From the Guidelines
Imaging is generally not recommended for acute low back pain in the emergency department unless specific red flags are present, as stated in the most recent guideline from the American College of Radiology 1. These red flags include signs of cauda equina syndrome (such as saddle anesthesia, bowel/bladder dysfunction), suspected infection (fever, immunosuppression, IV drug use), history of cancer, significant trauma, or neurological deficits. For most patients with acute low back pain, conservative management should be initiated first, including:
- NSAIDs like ibuprofen 400-600mg every 6-8 hours or naproxen 500mg twice daily for pain relief
- Encouragement to maintain normal activities as tolerated
- Muscle relaxants such as cyclobenzaprine 5-10mg three times daily may be added for severe muscle spasm Imaging should be deferred because most acute low back pain is self-limiting and resolves within 4-6 weeks regardless of imaging findings. Additionally, incidental findings on imaging that are not clinically relevant can lead to unnecessary interventions, increased patient anxiety, and higher healthcare costs. If pain persists beyond 4-6 weeks without improvement despite conservative management, follow-up with primary care and possible imaging at that time may be appropriate, as suggested by the American College of Physicians and the American Pain Society 1. The American College of Radiology also recommends that imaging be considered in patients who have had up to 6 weeks of medical management and physical therapy that resulted in little or no improvement in their back pain, or in those presenting with red flags, raising suspicion for a serious underlying condition 1.
From the Research
Acute Low Back Pain Imaging in ED
- The management of acute non-specific low back pain in the emergency department (ED) is a topic of interest, with studies suggesting that ED physicians may not always follow guidelines 2.

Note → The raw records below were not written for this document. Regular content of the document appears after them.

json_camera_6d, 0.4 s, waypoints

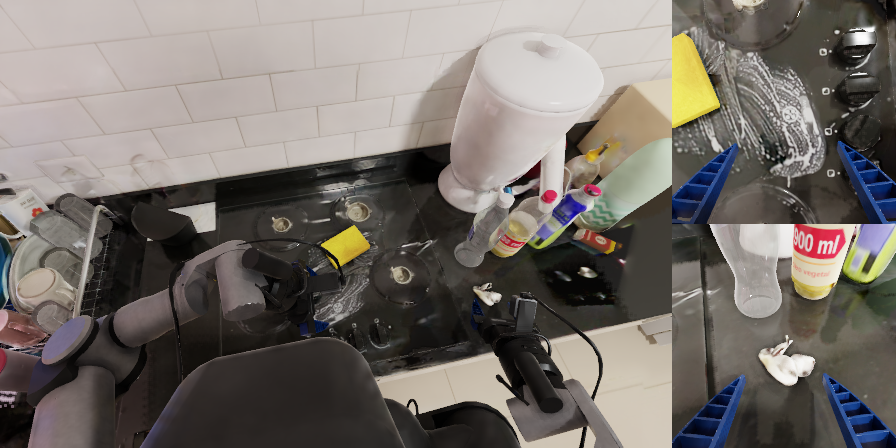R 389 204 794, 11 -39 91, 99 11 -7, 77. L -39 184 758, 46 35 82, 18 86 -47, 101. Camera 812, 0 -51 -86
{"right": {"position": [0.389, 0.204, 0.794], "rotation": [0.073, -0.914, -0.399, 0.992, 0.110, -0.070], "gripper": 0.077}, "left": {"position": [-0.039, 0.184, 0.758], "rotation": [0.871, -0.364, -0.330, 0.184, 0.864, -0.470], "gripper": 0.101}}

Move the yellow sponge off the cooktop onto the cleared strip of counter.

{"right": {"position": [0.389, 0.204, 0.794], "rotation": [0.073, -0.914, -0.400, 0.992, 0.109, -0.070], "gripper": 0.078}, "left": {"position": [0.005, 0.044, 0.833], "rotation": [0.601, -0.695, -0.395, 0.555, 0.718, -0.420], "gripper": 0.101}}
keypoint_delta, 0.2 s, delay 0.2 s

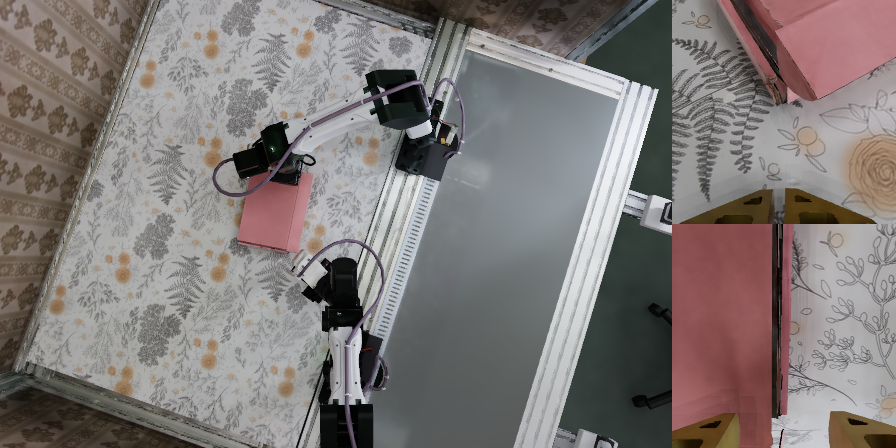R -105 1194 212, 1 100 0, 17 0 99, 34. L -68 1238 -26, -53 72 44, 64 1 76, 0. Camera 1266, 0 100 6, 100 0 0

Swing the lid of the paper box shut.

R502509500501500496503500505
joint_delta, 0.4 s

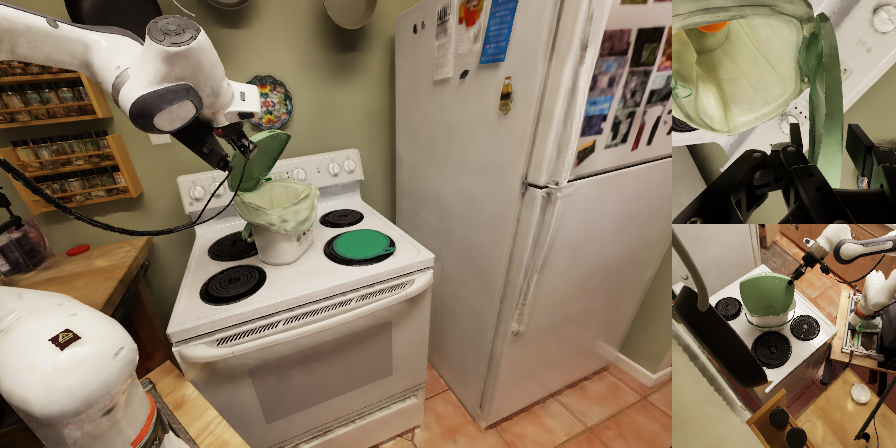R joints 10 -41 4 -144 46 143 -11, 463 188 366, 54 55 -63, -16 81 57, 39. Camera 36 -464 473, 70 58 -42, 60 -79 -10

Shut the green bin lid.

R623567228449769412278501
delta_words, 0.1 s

- A systematic review found that the prevalence of serious spinal pathologies in patients presenting to the ED with low back pain is higher than in primary care settings, highlighting the importance of accurate diagnosis and imaging 3.
- Red flags, such as suspicion or history of cancer, intravenous drug use, and other infection sites, can increase the likelihood of a serious condition and may warrant imaging studies 3.
- Current guidelines recommend avoiding imaging studies or invasive treatments for acute non-specific low back pain, unless red flags are present or there is a neuromuscular deficit 4, 2.
- However, a study found that a substantial proportion of ED physicians considered imaging studies, such as MRI, and treatments with questionable benefit, such as oral steroids and muscle relaxants 2.
Diagnostic Studies and Red Flags
- The diagnostic accuracy of red flags, such as suspicion or history of cancer, is reported to be high, but further validation in high-quality prospective studies is needed 3.
- A systematic strategy for history and physical examination can help reduce unnecessary imaging and inform safe and effective pain management recommendations 5.
- Red flags, such as vertebral fractures, spinal cancer, infectious disorders, and pathologies with spinal cord/cauda equina compression, can indicate serious spinal pathologies and may require immediate or urgent treatment 3.
Treatment and Disposition Strategies
- Current guidelines recommend non-pharmacologic treatment, such as counseling, exercise therapy, and physical therapy, as first-line management for acute low back pain 4.
- Pharmacologic interventions, such as non-steroidal anti-inflammatory drugs, may be used as second-line treatment, but evidence is inconclusive for the use of other medications, such as benzodiazepines and opioids 4, 2.
- ED physicians should consider the potential for chronic low back pain and take steps to prevent progression, such as recommending activity and exercise 4, 2.